2) Wallraff a émis une nouvelle idée en rapport avec la technique suivie jusqu’à présent lors de la recherche sur la navigation du pigeon voyageur. Celle-ci consiste dans l’observation au moyen d’une longue-vue de la direction prise après le lâcher, donc de l’endroit de l’horizon où le pigeon disparaît.
Wallraff présume que cette manière de faire est fautive. Puisqu’une partie des pigeons, qui prennent une mauvaise direction au départ, reviennent quand même à la maison. Selon lui, il faut prendre en considération non seulement le retour au colombier mais également calculer la vitesse de retour après un lâcher à partir d’un point inconnu. Ce changement dans la technique appliquée à la recherche sur la navigation du pigeon voyageur me réjouit et va au devant d’une remarque que j’avais déjà émise plus d’une fois.
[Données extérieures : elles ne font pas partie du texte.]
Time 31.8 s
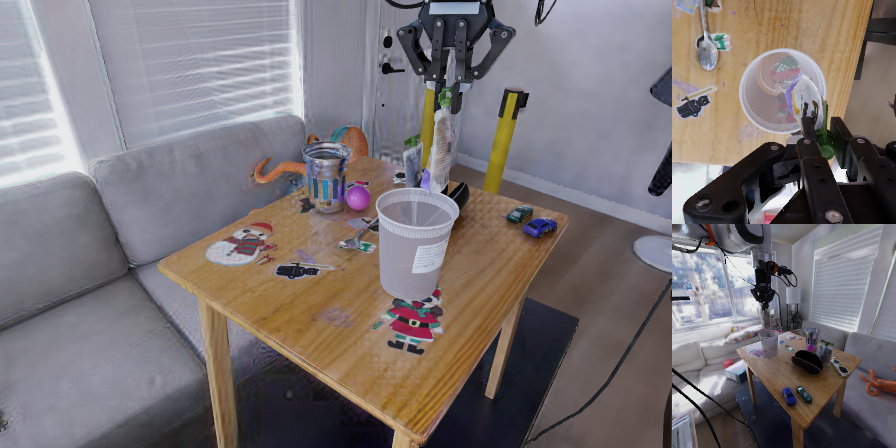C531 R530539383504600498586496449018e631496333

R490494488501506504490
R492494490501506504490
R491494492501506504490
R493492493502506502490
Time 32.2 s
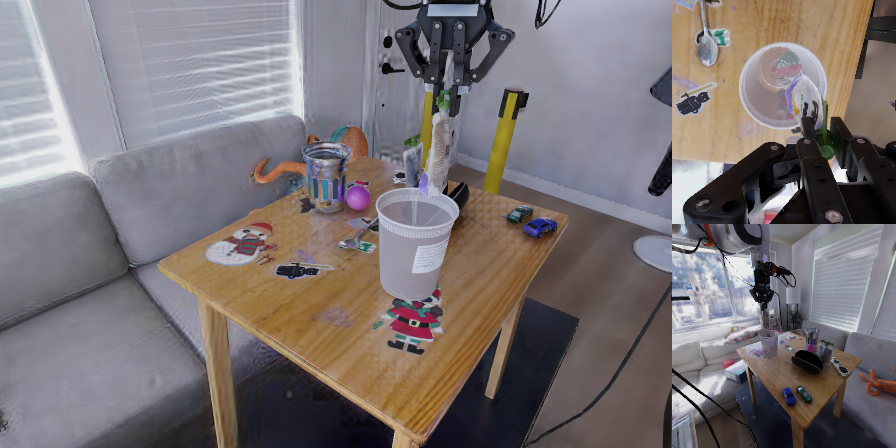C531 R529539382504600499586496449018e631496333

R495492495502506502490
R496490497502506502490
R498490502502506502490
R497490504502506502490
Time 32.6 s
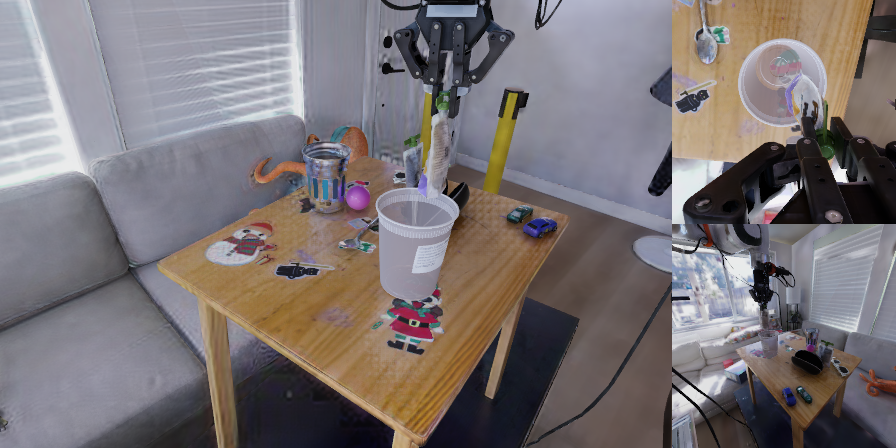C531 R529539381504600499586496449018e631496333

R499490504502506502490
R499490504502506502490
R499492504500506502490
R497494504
Ainsi, je m’étais déjà soucié (P.R. 9/94) des grandes pertes et des retours souvent laborieux des pigeons d’expérience par rapport aux prestations en concours de nos pigeons voyageurs. Je n’arrive pas à me défaire de l’idée que dans les essais scientifiques, on utilise des oiseaux tout-venants et atteints de maladies chroniques. En conclusion, on peut se réjouir que, grâce à la nouvelle technique proposée par Wallraff, de nouveaux aspects dans la recherche vont être mis en évidence. Il faut cependant être conscients qu’il reste encore beaucoup de pain sur la planche.
Prof. G. Van Grembergen
Notices:
- D’après Wallraff et Streng, les pigeons qui ont la chance de reconnaître le paysage à un endroit familier, ne fût-ce que pendant cinq minutes avant le lâcher, rentrent plus rapidement.
- Lorsqu’un pigeon s’approche de son pigeonnier et survole des régions de plus en plus familières, les repères topographiques commencent à jouer un rôle de plus en plus prépondérant dans la localisation du colombier.